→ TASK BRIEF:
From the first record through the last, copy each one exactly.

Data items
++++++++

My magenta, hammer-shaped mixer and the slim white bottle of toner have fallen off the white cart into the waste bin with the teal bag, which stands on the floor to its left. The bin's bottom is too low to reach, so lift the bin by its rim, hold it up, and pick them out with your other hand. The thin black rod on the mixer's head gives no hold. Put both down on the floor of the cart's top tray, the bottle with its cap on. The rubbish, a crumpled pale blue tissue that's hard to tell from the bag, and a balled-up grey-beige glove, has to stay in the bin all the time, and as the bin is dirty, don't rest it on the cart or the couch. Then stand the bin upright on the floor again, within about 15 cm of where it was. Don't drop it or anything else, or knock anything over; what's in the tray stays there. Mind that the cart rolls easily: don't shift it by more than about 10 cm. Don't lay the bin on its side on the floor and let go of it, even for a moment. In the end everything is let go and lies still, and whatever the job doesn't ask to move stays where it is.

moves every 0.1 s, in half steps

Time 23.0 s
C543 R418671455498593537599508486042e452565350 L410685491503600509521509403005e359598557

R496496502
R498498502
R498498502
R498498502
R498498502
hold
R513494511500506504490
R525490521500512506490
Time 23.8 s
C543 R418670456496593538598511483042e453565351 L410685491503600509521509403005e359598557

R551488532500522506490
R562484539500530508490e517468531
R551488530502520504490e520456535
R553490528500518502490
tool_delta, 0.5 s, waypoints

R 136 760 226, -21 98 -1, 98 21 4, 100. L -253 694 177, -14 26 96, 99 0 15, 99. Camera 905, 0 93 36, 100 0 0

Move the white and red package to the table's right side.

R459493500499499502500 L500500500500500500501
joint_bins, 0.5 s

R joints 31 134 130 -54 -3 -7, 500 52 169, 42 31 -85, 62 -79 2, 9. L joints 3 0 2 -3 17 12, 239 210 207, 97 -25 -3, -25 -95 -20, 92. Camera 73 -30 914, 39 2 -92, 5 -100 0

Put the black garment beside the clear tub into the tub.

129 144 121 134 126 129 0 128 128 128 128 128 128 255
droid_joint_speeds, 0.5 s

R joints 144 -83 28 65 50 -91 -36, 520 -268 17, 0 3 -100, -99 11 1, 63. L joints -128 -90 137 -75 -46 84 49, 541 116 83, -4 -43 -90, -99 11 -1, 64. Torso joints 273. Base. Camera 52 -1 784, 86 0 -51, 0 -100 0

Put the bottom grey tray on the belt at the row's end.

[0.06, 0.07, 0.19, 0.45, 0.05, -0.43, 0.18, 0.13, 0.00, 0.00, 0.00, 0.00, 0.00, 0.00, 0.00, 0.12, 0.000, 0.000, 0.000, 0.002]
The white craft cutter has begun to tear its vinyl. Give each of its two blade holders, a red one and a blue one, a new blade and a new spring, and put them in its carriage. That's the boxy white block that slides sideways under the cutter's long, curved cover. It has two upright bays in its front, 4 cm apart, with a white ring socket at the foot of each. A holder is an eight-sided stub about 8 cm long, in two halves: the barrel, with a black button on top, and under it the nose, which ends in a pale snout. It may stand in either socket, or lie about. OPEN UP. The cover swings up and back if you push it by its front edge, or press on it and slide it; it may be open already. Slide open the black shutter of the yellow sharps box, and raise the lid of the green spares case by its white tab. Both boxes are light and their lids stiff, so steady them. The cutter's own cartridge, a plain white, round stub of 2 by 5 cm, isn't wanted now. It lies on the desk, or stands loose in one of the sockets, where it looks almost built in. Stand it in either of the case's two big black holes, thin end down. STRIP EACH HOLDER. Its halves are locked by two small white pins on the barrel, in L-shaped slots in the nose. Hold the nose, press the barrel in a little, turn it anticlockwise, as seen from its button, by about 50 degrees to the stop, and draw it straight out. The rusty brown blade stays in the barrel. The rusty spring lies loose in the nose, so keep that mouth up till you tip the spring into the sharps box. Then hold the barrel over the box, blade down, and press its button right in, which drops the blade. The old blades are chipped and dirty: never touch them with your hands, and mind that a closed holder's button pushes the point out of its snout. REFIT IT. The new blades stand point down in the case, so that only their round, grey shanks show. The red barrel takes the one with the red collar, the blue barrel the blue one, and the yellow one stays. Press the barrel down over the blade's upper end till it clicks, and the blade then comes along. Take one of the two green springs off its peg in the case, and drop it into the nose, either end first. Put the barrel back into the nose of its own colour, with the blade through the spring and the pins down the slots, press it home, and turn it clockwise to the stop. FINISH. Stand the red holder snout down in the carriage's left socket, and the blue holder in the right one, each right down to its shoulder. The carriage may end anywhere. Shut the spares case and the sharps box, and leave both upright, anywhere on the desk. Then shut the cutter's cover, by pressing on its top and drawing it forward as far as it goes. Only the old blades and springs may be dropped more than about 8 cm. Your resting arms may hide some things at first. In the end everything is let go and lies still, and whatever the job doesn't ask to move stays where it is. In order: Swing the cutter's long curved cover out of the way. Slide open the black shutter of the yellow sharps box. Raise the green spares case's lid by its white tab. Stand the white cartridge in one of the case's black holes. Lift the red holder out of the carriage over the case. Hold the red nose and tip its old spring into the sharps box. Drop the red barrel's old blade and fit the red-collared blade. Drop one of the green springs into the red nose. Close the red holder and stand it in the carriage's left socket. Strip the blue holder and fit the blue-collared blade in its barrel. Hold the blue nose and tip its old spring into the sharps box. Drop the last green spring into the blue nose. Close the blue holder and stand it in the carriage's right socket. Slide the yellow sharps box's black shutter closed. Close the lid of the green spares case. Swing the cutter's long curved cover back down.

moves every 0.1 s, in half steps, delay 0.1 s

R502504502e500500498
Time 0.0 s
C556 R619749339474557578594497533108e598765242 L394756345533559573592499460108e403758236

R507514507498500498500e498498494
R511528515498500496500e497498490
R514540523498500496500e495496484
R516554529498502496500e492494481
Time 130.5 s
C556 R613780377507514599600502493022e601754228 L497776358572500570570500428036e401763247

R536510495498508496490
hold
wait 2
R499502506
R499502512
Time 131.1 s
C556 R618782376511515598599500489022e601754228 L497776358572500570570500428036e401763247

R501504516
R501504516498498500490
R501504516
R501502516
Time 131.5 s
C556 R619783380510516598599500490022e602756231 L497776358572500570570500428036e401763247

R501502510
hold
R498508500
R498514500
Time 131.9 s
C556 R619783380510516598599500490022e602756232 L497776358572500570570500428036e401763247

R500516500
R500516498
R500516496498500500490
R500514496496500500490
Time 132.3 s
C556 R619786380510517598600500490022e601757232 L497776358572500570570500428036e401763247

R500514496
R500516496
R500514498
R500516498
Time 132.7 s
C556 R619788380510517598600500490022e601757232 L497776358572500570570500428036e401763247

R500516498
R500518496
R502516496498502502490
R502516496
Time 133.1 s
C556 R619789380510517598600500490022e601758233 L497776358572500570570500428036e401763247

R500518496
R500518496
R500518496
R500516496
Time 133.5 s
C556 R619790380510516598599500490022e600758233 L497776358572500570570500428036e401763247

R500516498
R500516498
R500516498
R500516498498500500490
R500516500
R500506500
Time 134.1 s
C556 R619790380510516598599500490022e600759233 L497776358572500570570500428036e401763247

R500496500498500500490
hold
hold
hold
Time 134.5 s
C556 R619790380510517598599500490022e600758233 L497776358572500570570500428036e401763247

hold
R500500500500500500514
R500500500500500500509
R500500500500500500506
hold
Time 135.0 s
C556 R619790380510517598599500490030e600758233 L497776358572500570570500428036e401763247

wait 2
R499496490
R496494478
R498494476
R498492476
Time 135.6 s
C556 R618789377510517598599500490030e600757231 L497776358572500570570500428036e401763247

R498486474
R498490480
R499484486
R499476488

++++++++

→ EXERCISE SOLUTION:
My magenta, hammer-shaped mixer and the slim white bottle of toner have fallen off the white cart into the waste bin with the teal bag, which stands on the floor to its left. The bin's bottom is too low to reach, so lift the bin by its rim, hold it up, and pick them out with your other hand. The thin black rod on the mixer's head gives no hold. Put both down on the floor of the cart's top tray, the bottle with its cap on. The rubbish, a crumpled pale blue tissue that's hard to tell from the bag, and a balled-up grey-beige glove, has to stay in the bin all the time, and as the bin is dirty, don't rest it on the cart or the couch. Then stand the bin upright on the floor again, within about 15 cm of where it was. Don't drop it or anything else, or knock anything over; what's in the tray stays there. Mind that the cart rolls easily: don't shift it by more than about 10 cm. Don't lay the bin on its side on the floor and let go of it, even for a moment. In the end everything is let go and lies still, and whatever the job doesn't ask to move stays where it is.

moves every 0.1 s, in half steps

Time 23.0 s
C543 R418671455498593537599508486042e452565350 L410685491503600509521509403005e359598557

R496496502
R498498502
R498498502
R498498502
R498498502
hold
R513494511500506504490
R525490521500512506490
Time 23.8 s
C543 R418670456496593538598511483042e453565351 L410685491503600509521509403005e359598557

R551488532500522506490
R562484539500530508490e517468531
R551488530502520504490e520456535
R553490528500518502490
tool_delta, 0.5 s, waypoints

R 136 760 226, -21 98 -1, 98 21 4, 100. L -253 694 177, -14 26 96, 99 0 15, 99. Camera 905, 0 93 36, 100 0 0

Move the white and red package to the table's right side.

R459493500499499502500 L500500500500500500501
joint_bins, 0.5 s

R joints 31 134 130 -54 -3 -7, 500 52 169, 42 31 -85, 62 -79 2, 9. L joints 3 0 2 -3 17 12, 239 210 207, 97 -25 -3, -25 -95 -20, 92. Camera 73 -30 914, 39 2 -92, 5 -100 0

Put the black garment beside the clear tub into the tub.

129 144 121 134 126 129 0 128 128 128 128 128 128 255
droid_joint_speeds, 0.5 s

R joints 144 -83 28 65 50 -91 -36, 520 -268 17, 0 3 -100, -99 11 1, 63. L joints -128 -90 137 -75 -46 84 49, 541 116 83, -4 -43 -90, -99 11 -1, 64. Torso joints 273. Base. Camera 52 -1 784, 86 0 -51, 0 -100 0

Put the bottom grey tray on the belt at the row's end.

[0.06, 0.07, 0.19, 0.45, 0.05, -0.43, 0.18, 0.13, 0.00, 0.00, 0.00, 0.00, 0.00, 0.00, 0.00, 0.12, 0.000, 0.000, 0.000, 0.002]
The white craft cutter has begun to tear its vinyl. Give each of its two blade holders, a red one and a blue one, a new blade and a new spring, and put them in its carriage. That's the boxy white block that slides sideways under the cutter's long, curved cover. It has two upright bays in its front, 4 cm apart, with a white ring socket at the foot of each. A holder is an eight-sided stub about 8 cm long, in two halves: the barrel, with a black button on top, and under it the nose, which ends in a pale snout. It may stand in either socket, or lie about. OPEN UP. The cover swings up and back if you push it by its front edge, or press on it and slide it; it may be open already. Slide open the black shutter of the yellow sharps box, and raise the lid of the green spares case by its white tab. Both boxes are light and their lids stiff, so steady them. The cutter's own cartridge, a plain white, round stub of 2 by 5 cm, isn't wanted now. It lies on the desk, or stands loose in one of the sockets, where it looks almost built in. Stand it in either of the case's two big black holes, thin end down. STRIP EACH HOLDER. Its halves are locked by two small white pins on the barrel, in L-shaped slots in the nose. Hold the nose, press the barrel in a little, turn it anticlockwise, as seen from its button, by about 50 degrees to the stop, and draw it straight out. The rusty brown blade stays in the barrel. The rusty spring lies loose in the nose, so keep that mouth up till you tip the spring into the sharps box. Then hold the barrel over the box, blade down, and press its button right in, which drops the blade. The old blades are chipped and dirty: never touch them with your hands, and mind that a closed holder's button pushes the point out of its snout. REFIT IT. The new blades stand point down in the case, so that only their round, grey shanks show. The red barrel takes the one with the red collar, the blue barrel the blue one, and the yellow one stays. Press the barrel down over the blade's upper end till it clicks, and the blade then comes along. Take one of the two green springs off its peg in the case, and drop it into the nose, either end first. Put the barrel back into the nose of its own colour, with the blade through the spring and the pins down the slots, press it home, and turn it clockwise to the stop. FINISH. Stand the red holder snout down in the carriage's left socket, and the blue holder in the right one, each right down to its shoulder. The carriage may end anywhere. Shut the spares case and the sharps box, and leave both upright, anywhere on the desk. Then shut the cutter's cover, by pressing on its top and drawing it forward as far as it goes. Only the old blades and springs may be dropped more than about 8 cm. Your resting arms may hide some things at first. In the end everything is let go and lies still, and whatever the job doesn't ask to move stays where it is. In order: Swing the cutter's long curved cover out of the way. Slide open the black shutter of the yellow sharps box. Raise the green spares case's lid by its white tab. Stand the white cartridge in one of the case's black holes. Lift the red holder out of the carriage over the case. Hold the red nose and tip its old spring into the sharps box. Drop the red barrel's old blade and fit the red-collared blade. Drop one of the green springs into the red nose. Close the red holder and stand it in the carriage's left socket. Strip the blue holder and fit the blue-collared blade in its barrel. Hold the blue nose and tip its old spring into the sharps box. Drop the last green spring into the blue nose. Close the blue holder and stand it in the carriage's right socket. Slide the yellow sharps box's black shutter closed. Close the lid of the green spares case. Swing the cutter's long curved cover back down.

moves every 0.1 s, in half steps, delay 0.1 s

R502504502e500500498
Time 0.0 s
C556 R619749339474557578594497533108e598765242 L394756345533559573592499460108e403758236

R507514507498500498500e498498494
R511528515498500496500e497498490
R514540523498500496500e495496484
R516554529498502496500e492494481
Time 130.5 s
C556 R613780377507514599600502493022e601754228 L497776358572500570570500428036e401763247

R536510495498508496490
hold
wait 2
R499502506
R499502512
Time 131.1 s
C556 R618782376511515598599500489022e601754228 L497776358572500570570500428036e401763247

R501504516
R501504516498498500490
R501504516
R501502516
Time 131.5 s
C556 R619783380510516598599500490022e602756231 L497776358572500570570500428036e401763247

R501502510
hold
R498508500
R498514500
Time 131.9 s
C556 R619783380510516598599500490022e602756232 L497776358572500570570500428036e401763247

R500516500
R500516498
R500516496498500500490
R500514496496500500490
Time 132.3 s
C556 R619786380510517598600500490022e601757232 L497776358572500570570500428036e401763247

R500514496
R500516496
R500514498
R500516498
Time 132.7 s
C556 R619788380510517598600500490022e601757232 L497776358572500570570500428036e401763247

R500516498
R500518496
R502516496498502502490
R502516496
Time 133.1 s
C556 R619789380510517598600500490022e601758233 L497776358572500570570500428036e401763247

R500518496
R500518496
R500518496
R500516496
Time 133.5 s
C556 R619790380510516598599500490022e600758233 L497776358572500570570500428036e401763247

R500516498
R500516498
R500516498
R500516498498500500490
R500516500
R500506500
Time 134.1 s
C556 R619790380510516598599500490022e600759233 L497776358572500570570500428036e401763247

R500496500498500500490
hold
hold
hold
Time 134.5 s
C556 R619790380510517598599500490022e600758233 L497776358572500570570500428036e401763247

hold
R500500500500500500514
R500500500500500500509
R500500500500500500506
hold
Time 135.0 s
C556 R619790380510517598599500490030e600758233 L497776358572500570570500428036e401763247

wait 2
R499496490
R496494478
R498494476
R498492476
Time 135.6 s
C556 R618789377510517598599500490030e600757231 L497776358572500570570500428036e401763247

R498486474
R498490480
R499484486
R499476488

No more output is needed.